I have no clue what to do now...

 

[lanedance]

what about
|0.5 0|
|0 2|

 

[brydustin]

Sorry I did a slight misquote of the website from where I pulled the problem:http://ocw.mit.edu/courses/mathematics/18-701-algebra-i-fall-2007/assignments/
first question on first assignment.

Basically, assuming that A is a square matrix with integer entries only; then prove that A^−1 has integer entries if and only if the determinant of A is ±1.

Sorry about that: so your matrix would not be a counter-example because neither it nor its inverse has only integer. Equivalently, if one matrix is all integers with a determinant of +-1 then the inverse of this matrix will also be an integer only matrix with the same determinant.

what about
|0.5 0|
|0 2|

 

[lanedance]

--> A^-1 has only integer entries
so as A^-1 exists, then the determinant of A is non-zero. Think of the effect of elementary row operations on the determinant to reduce the matrix to the identity...

 

[lanedance]

also det(-A) = -det(A) is not always true

 

[micromass]

Maybe you can use that $$det(A^{-1})=det(A)^{-1}$$...

 

[HallsofIvy]

Maybe you can use that $$det(A^{-1})=det(A)^{-1}$$...

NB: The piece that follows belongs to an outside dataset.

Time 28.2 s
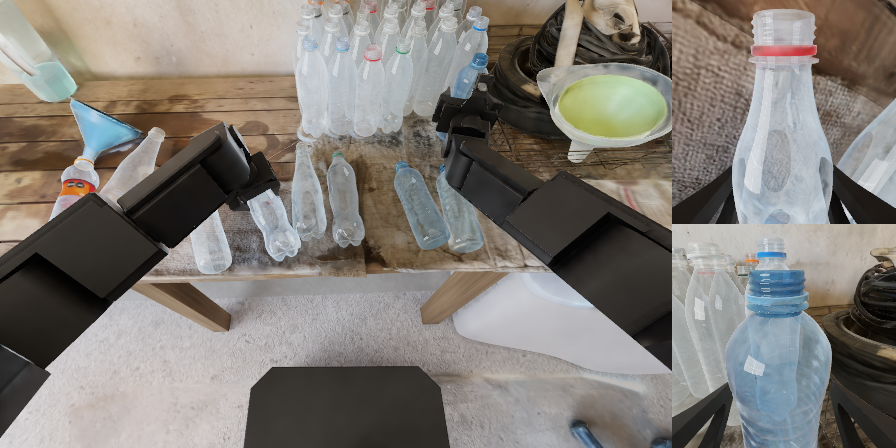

Exactly. If both A and $A^{-1}$ have integer entries, then their determinants are integers. Find integers, m and n, such that m= 1/n!

Going the other way, if the determinant of A is -1 or 1, use the fact that the entries of $A^{-1}$ are the cofactors of A divided by det(A).

 

[brydustin]

Yeah... I see it now, almost... it seems obvious but I may be missing a piece...

Because the determinant operation is only multiplication and subtraction it preserves the integers (from A). On the other hand, we require that det( $A^{-1}$) =+-1 because 1 = det (I) = det(AIA^-1) = det( A)*det(I)*det( $A^{-1}$) = (+-1)(1)(det $A^{-1}$)
Now that the det of $A^{-1}$ is +-1 I still don't know why we require the entries to be integers. I see how having integer entries would result in an integer determinant, but I don't see the converse.

Going the other way around, if $A^{-1}$ has integer values then clearly its determinant will be an integer.
Now if we use the fact that det(A)^-1 = det(A^-1) then why should that make det(A) = +-1?
Let d = det(A^-1) where d is an integer. There is nothing that requires det(A)^-1 to be an integer. There are some holes in the logic we have... but we're nearly there...

Exactly. If both A and $A^{-1}$ have integer entries, then their determinants are integers. Find integers, m and n, such that m= 1/n!

Going the other way, if the determinant of A is -1 or 1, use the fact that the entries of $A^{-1}$ are the cofactors of A divided by det(A).